Machine learning¶
Machine learning methods—particularly supervised learning with feature engineering and ensemble approaches—are widely used in misinformation and bot detection systems. Researchers train classifiers on labeled datasets of authentic and inauthentic accounts or content, extract features from user profiles (metadata, posting patterns, temporal signatures, content), social networks (follower structure, retweet cascades), and text (linguistic patterns, sentiment), and deploy these models to score new accounts or posts.
Common approaches¶
Supervised classification: Train a classifier (random forest, logistic regression, SVM, neural networks) to distinguish bots from humans, false claims from true ones, or misinformation sources from credible ones. Features are hand-engineered from metadata, network structure, and text.

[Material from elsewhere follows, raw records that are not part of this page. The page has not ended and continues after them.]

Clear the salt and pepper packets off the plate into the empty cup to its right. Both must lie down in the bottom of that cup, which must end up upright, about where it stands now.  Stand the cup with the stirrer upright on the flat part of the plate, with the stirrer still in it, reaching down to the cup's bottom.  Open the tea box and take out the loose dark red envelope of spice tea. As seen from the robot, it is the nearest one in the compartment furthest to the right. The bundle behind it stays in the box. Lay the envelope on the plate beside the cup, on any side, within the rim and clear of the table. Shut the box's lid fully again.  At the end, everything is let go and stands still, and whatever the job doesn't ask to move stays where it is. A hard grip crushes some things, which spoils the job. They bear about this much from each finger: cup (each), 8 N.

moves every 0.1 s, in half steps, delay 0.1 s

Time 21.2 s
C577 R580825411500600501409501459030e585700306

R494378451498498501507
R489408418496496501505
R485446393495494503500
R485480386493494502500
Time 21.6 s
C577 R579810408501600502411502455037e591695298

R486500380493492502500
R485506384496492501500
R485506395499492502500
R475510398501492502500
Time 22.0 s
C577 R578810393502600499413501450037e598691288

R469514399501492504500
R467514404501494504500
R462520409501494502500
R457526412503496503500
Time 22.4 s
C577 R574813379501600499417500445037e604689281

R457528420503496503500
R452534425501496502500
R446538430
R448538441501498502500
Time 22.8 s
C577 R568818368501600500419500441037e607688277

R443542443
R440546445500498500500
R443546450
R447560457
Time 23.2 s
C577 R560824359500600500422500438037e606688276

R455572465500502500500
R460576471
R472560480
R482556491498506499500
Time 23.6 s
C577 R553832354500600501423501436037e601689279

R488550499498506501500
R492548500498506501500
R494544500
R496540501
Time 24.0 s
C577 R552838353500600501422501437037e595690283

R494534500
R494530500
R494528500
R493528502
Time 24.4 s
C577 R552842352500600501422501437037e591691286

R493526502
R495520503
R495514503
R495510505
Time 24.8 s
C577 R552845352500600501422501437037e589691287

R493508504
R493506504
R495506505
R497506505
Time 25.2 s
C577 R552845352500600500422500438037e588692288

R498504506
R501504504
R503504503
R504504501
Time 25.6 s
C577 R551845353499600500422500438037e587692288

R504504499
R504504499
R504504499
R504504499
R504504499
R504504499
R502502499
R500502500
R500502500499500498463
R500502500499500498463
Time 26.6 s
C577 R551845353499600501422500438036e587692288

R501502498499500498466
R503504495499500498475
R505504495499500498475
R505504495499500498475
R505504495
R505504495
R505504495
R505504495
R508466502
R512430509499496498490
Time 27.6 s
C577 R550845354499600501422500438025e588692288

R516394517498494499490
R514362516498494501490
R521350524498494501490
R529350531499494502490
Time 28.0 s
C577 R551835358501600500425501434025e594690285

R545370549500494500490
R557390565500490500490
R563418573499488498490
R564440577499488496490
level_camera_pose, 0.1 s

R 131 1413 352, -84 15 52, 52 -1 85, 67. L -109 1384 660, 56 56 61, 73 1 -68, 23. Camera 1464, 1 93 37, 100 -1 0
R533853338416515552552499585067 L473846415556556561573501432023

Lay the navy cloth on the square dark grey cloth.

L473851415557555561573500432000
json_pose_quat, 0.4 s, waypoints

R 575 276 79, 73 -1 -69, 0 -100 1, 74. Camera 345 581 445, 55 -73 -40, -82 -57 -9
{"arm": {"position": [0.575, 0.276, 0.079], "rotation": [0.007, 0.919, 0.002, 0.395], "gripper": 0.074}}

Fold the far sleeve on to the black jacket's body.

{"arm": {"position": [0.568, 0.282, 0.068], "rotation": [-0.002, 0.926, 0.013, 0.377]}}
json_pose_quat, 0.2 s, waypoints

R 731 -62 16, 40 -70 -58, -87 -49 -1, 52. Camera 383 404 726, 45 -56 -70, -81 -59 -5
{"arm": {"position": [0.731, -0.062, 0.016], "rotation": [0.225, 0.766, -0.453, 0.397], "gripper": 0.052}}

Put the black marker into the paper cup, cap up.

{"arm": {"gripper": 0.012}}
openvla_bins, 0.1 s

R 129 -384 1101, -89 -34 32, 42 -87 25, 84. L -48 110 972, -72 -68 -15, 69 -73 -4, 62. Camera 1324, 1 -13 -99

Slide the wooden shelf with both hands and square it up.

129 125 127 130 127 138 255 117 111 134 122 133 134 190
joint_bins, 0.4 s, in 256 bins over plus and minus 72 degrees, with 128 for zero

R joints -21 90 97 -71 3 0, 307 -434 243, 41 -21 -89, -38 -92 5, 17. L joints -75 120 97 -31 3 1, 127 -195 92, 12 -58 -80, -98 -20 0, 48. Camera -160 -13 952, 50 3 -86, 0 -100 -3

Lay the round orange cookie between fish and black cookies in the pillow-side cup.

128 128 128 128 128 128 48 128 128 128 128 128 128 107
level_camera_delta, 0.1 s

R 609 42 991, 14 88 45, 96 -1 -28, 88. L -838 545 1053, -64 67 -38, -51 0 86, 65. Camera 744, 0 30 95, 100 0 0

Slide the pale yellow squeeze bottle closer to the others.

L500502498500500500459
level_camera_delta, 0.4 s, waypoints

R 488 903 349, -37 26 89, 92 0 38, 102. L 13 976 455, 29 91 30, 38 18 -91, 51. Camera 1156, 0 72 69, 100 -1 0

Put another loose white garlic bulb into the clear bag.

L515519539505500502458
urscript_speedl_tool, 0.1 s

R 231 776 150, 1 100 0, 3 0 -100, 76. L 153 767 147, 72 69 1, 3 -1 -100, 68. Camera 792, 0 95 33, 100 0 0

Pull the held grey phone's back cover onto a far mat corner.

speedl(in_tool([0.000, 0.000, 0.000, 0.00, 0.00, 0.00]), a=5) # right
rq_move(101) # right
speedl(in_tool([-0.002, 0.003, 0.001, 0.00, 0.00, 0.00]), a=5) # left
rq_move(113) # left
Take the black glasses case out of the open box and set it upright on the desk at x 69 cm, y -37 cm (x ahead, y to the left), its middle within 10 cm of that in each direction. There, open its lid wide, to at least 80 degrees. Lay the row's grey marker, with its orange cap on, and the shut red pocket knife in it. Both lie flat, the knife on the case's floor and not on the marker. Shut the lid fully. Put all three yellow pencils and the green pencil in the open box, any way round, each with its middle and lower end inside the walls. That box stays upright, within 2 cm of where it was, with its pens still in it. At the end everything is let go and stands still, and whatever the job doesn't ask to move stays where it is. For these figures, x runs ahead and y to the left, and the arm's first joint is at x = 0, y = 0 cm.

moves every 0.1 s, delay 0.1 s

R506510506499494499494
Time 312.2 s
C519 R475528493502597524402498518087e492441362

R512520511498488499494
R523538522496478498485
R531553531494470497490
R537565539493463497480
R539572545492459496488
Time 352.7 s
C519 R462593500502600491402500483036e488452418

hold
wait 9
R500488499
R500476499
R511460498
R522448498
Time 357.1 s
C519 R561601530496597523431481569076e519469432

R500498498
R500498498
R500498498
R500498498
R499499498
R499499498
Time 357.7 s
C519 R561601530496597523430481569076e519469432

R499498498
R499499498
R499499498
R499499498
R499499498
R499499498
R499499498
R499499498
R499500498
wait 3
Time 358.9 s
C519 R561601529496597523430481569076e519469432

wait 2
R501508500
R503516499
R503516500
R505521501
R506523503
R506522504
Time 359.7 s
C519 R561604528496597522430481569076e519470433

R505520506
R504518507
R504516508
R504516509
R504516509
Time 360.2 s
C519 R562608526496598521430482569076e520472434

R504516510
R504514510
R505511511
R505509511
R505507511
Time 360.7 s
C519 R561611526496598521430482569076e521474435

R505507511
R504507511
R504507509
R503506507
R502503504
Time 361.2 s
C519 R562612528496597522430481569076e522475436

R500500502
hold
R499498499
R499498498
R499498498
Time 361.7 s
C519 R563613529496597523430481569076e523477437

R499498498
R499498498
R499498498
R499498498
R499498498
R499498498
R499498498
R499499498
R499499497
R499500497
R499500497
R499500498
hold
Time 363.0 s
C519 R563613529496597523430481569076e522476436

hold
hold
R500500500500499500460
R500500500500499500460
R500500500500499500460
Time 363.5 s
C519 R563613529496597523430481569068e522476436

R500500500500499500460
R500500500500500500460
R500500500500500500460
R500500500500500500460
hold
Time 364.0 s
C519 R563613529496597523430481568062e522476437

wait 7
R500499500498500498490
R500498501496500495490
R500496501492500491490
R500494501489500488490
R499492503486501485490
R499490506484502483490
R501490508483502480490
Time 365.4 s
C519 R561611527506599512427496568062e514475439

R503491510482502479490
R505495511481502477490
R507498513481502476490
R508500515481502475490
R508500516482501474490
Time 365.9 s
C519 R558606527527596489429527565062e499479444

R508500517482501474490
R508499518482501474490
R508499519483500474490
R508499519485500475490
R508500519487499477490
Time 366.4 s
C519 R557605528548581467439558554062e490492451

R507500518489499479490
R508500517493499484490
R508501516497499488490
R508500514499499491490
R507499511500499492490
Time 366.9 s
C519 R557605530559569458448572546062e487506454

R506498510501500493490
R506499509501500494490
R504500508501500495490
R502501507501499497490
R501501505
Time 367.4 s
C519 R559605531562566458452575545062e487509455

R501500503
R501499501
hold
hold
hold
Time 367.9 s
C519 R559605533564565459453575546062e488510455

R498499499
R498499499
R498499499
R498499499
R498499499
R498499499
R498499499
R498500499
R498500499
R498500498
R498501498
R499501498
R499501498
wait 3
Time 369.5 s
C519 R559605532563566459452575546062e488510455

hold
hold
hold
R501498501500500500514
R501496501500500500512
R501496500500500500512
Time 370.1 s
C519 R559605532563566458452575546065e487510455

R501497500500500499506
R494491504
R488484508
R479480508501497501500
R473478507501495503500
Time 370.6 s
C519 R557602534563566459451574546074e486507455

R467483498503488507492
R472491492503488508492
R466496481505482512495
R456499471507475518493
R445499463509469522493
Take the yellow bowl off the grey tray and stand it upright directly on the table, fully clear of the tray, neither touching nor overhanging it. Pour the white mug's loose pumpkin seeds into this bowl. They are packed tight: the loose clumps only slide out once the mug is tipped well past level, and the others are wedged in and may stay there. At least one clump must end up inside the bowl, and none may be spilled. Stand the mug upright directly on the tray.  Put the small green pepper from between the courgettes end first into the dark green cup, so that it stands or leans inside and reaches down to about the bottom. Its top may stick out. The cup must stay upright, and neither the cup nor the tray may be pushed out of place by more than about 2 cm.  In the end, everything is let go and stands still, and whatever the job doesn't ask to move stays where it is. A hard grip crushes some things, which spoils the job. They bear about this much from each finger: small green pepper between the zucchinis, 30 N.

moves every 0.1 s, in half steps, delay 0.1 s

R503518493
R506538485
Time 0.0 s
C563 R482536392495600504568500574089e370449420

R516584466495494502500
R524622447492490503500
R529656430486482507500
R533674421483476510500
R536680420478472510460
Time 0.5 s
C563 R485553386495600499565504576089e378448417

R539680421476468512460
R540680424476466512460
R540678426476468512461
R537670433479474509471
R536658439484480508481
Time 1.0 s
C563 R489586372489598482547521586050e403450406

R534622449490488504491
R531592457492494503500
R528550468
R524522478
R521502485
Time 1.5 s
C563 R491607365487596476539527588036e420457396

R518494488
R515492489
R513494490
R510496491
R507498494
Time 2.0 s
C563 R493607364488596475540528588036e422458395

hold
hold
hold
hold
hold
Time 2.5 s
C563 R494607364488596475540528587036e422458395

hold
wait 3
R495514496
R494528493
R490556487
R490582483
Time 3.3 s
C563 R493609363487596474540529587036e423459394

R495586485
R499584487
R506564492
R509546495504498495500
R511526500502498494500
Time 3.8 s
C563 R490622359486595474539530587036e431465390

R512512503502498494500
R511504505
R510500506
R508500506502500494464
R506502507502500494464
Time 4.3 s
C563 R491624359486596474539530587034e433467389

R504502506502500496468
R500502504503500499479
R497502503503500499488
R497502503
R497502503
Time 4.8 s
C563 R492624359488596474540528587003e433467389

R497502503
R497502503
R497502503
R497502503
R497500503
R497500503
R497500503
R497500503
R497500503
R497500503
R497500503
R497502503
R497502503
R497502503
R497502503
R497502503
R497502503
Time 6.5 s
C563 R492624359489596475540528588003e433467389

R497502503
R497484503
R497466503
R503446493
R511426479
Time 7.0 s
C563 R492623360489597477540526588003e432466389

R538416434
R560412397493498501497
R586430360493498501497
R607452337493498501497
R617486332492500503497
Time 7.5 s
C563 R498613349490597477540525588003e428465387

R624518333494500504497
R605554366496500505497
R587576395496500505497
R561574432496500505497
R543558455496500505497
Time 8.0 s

Ensemble methods: Combine multiple classifiers (bagging, boosting, stacking) to improve robustness and generalization. Example: Botometer v4 uses an ensemble of specialized classifiers, one per bot type.
Unsupervised clustering: Group accounts or content by behavioral similarity without labeled training data. Useful for discovering bot networks and coordinated behavior.
Deep learning: Use neural networks (CNNs, RNNs, transformers) to learn representations of text and network structure end-to-end, without hand-engineered features.
Challenges¶
Data quality and bias: Labeled datasets are expensive and subject to annotation error; ground truth is often ambiguous (e.g., what counts as "disinformation"?).
Concept drift: Bots and disinformation tactics evolve faster than models are retrained; systems that perform well on historical data degrade on new data.
Cross-domain generalization: Models trained on one domain (e.g., 2016 U.S. election) fail to generalize to different contexts or time periods. Cross-domain generalization
Fairness: Classifiers may exhibit disparate error rates across demographic groups, languages, or regions.
Interpretability: Black-box models (deep neural networks) make predictions hard to explain; practitioners need to understand why an account is flagged as a bot to act on the decision.
Key papers in this wiki¶
- Causal Machine Learning: A Survey and Open Problems — Foundational survey of causal machine learning methods for robust, transferable, and fair predictions; covers invariant feature learning, counterfactual fairness, and causal generative modeling
- Detection of Novel Social Bots by Ensembles of Specialized Classifiers — Ensemble of specialized classifiers; addresses cross-domain generalization by training separate classifiers for bot types that exhibit heterogeneous features
- Scalable and Generalizable Social Bot Detection through Data Selection — Demonstrates that data selection (training on carefully chosen subset) improves model generalization and consistency better than exhaustive training; shows how noisy and contradictory labeled datasets can be managed via combinatorial analysis of 247 training set combinations
- A Benchmark Study of Machine Learning Models for Online Fake News Detection — Benchmark study comparing 8 traditional ML models (SVM, logistic regression, decision trees, naive bayes, k-NN, boosting) against deep learning and pre-trained transformers on fake news datasets; finds traditional approaches require feature engineering but can match deep learning performance on large diverse datasets.